Einen gewissen Druck zu haben, wird oft als negativ wahrgenommen. Du kannst denken, dass Athleten, die viel Druck empfinden, einfach nicht gut mit Stress umgehen können. Aber es ist nicht so einfach. Druck kann auch motivierend wirken. Viele Athleten nutzen den Druck, um Höchstleistungen zu erbringen. Doch wenn der Wettbewerb vorbei ist und der Druck verschwindet, kann das zu einem Gefühl der Leere führen. Ohne den Druck, der einen antreibt, fehlt oft die Motivation, weiterzumachen.

Mythos: Es gibt keine Hilfe für Betroffene

Ein weiteres Missverständnis ist, dass Athleten, die nach den Olympischen Spielen psychische Probleme oder eine depressive Phase erleben, mit ihren Sorgen alleine sind. Das stimmt nicht! Es gibt viele Ressourcen und Unterstützungsmöglichkeiten, die Athleten in solchen Phasen nutzen können, sei es durch Coaching, psychologische Betreuung oder den Austausch mit anderen Sportlern. Es ist wichtig, darüber zu sprechen und Hilfe in Anspruch zu nehmen, um nicht in die Isolation zu geraten.

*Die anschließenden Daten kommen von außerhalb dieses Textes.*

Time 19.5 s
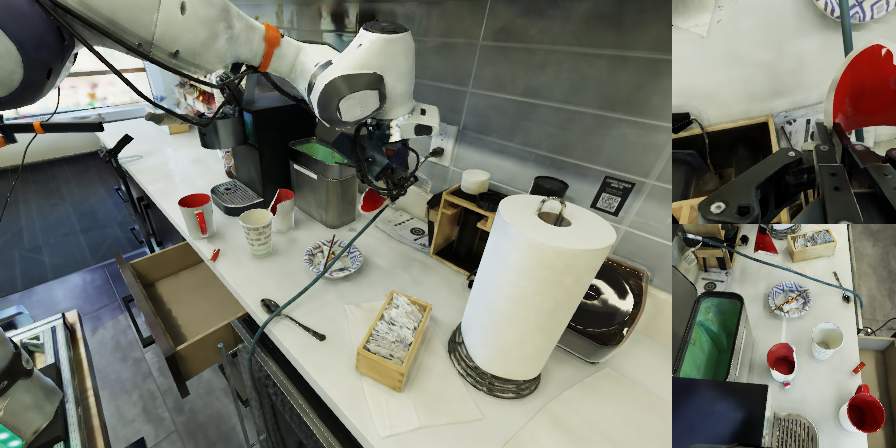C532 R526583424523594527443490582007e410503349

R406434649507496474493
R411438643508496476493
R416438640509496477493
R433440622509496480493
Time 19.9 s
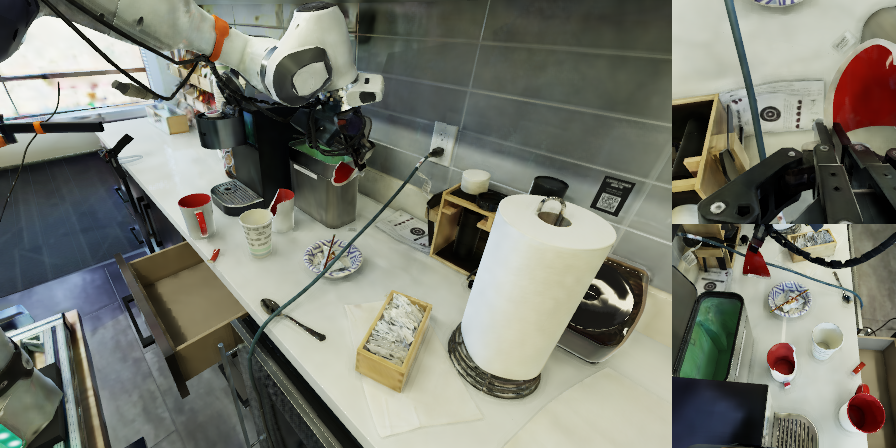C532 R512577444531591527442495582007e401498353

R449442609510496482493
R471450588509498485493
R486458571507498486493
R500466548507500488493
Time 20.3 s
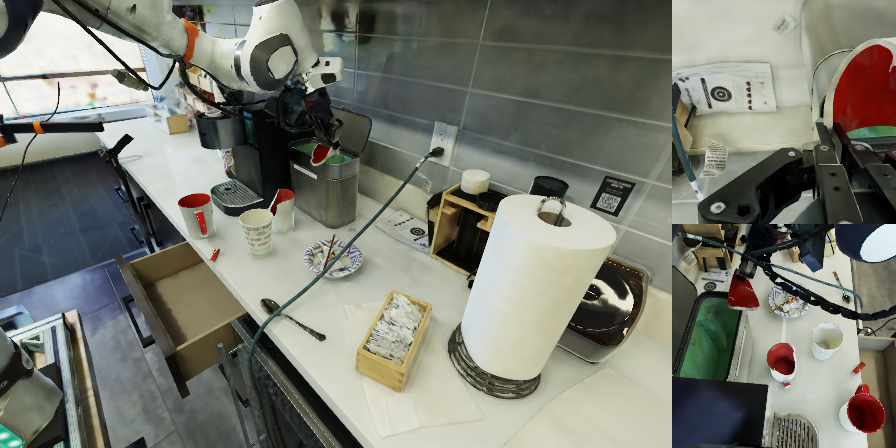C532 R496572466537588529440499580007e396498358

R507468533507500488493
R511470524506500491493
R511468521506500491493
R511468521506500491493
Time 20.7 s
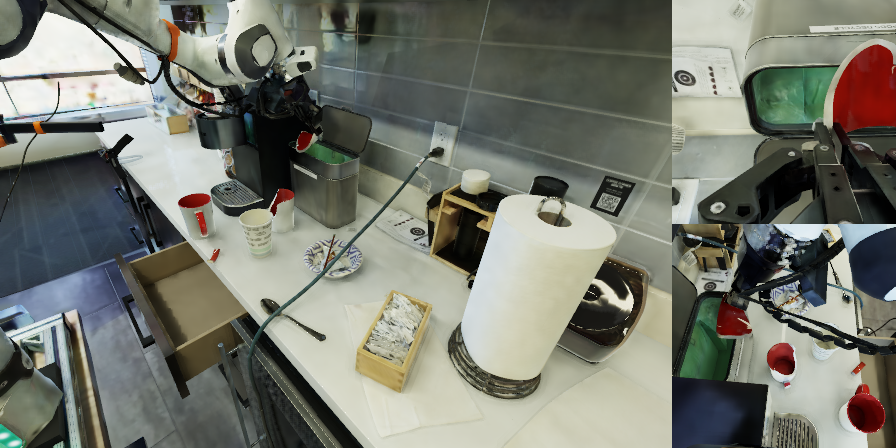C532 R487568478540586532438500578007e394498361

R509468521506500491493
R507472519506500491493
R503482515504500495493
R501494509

Mythos: Die Alltagsroutine heilt alles

Es ist leicht zu denken, dass man einfach wieder zur Normalität zurückkehren kann, um die post-Olympische Leere zu überwinden. Dabei ist es oft viel komplexer. Die Rückkehr in den Alltag nach einer solch intensiven Erfahrung erfordert Zeit und Geduld. Viele Athleten berichten, dass sie sich Zeit nehmen mussten, um erneut einen Sinn in ihrem Training zu finden und neue Ziele zu setzen, die nicht nur auf den Wettkampf fokussiert sind.

Der Druck, der nach den Olympischen Spielen entsteht, ist also kein Einzelfenomen, sondern ein weit verbreitetes Gefühl unter Sportlern aller Klassen. Es ist wichtig, das Bewusstsein dafür zu schärfen und Unterstützungsmöglichkeiten anzubieten, damit Athleten diese Phase durchstehen und neue Perspektiven entwickeln können.